En janvier, les tensions qui s’étaient accumulées entre Google et le gouvernement chinois avaient débouché sur l’annonce surprenante du géant de l’Internet qu’il allait cesser de censurer ses résultats de recherche en Chine. La bataille ainsi annoncée a commencé dans les faits cette semaine quand Google a commencé à rediriger les requêtes adressées à google.cn vers google.hk.cn, son site de Hong Kong, un site non censuré. C’est une gigantesque et décisive partie qui commence donc à se jouer sous nos yeux et dont l’enjeu le plus passionnant sera de mesurer à quel point les autorités chinoises seront en mesure de continuer de contrôler l’accès par le Net aux contenus politiques jugés sensibles.

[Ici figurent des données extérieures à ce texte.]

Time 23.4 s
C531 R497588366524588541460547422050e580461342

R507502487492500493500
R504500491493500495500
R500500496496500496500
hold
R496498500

Alors que les premières indications venues de Chine suggéraient qu’après la redirection les internautes chinois avaient accès aux liens non censurés de Google Hong Kong, la situation a rapidement changé après que les fonctionnaires chinois ont repris la main. Désormais, les 400 millions d’internautes chinois ont certes accès à Google Hong Kong, mais c’est le firewall officiel chinois, dit « Great Firewall », qui se charge de neutraliser les liens que Pékin juge problématiques. Simultanément, le gouvernement chinois a réagi avec force, reprochant à Google de « violer les promesses écrites qu’il a faites lorsqu’il est entré sur le marché chinois en cessant de filtrer son ser-vice de recherche et en insinuant que c’est la Chine qui s’est rendue coupable d’attaques supposées de la part de hackers ». Au vu du pro-cès dont font l’objet à Shanghai des cadres du géant minier Rio Tinto, accusés de corruption alors que, selon les hommes d’affaires actifs en Chine, leurs activités étaient en tout point conformes aux pratiques locales, les dirigeants de Google Chine doivent sans doute aussi se faire des soucis : Pékin pourrait fort bien, suivant cette logique qui consiste à ajouter une dimension pénale à un différend internatio-nal, faire valoir qu’ils ont délibérément violé la législation locale et les poursuivre en justice.
Google espère maintenir ses activités autres que son moteur de recherche en Chine, par exemple dans le domaine de la téléphonie mobile. Mais le New York Times a cité un expert sceptique quant à la validité de cette stratégie. « Je ne comprends pas leur calcul », a dit J. Stapleton Roy, directeur du Kissinger Institute qui couvre la China et États-Unis au Woodrow Wilson International Center for Scholars et ancien ambassadeur américain en Chine. « Je ne vois pas comment Google a pu arriver à la conclusion qu’ils pourraient l’emporter contre les Chinois sur une affaire domestique de censure ».
De son côté, Google ne se faisait pas beaucoup d’illusions sur la tactique utilisée pour essayer de circonvenir la censure chinoise. Son juriste David Drummond a reconnu sur son blog que la société s’attendait à ce que « l’accès à ses services pourrait être bloqué à tout moment ».
En toute logique, les avancées de Google en Chine vont à présent être freinées sur les autres fronts. Selon les premières indications, ses accords avec China Mobile et China Unicom, des opérateurs de téléphonie mobile qui se préparaient à collaborer avec Google pour offrir ses services sur les portables de leurs abonnés, sont menacés suite au bras de fer en cours. David Drummond, le juriste en chef de Google, n’a pas écarté de telles conséquences. En même temps, il a déclaré au New York Times que « sur le long terme, Google va profiter d’assumer cette position de principe en Chine et ailleurs » et qu’« il est bon pour nos affaires de promouvoir la liberté d’expression ».
En dépit de ce ton mesuré, il est clair que Google a choisi de continuer de défier les autorités et la censure chinoises. Les inter-nautes chinois ne doivent pas pouvoir consulter les résultats de recherche de Google sur le massacre de la place Tienanmen, c’est, du point de vue des autorités de Pékin, un point non négociable. Elles vont sans doute marquer des points dans l’immédiat en verrouillant le Net chez eux. Mais si la guerre entre Google et Pékin s’envenime et qu’elle a pour conséquence ultime de priver les internautes et utilisateurs de téléphones portables chinois de tout ou partie des services de Google, ceux-ci seront les premiers pénalisés.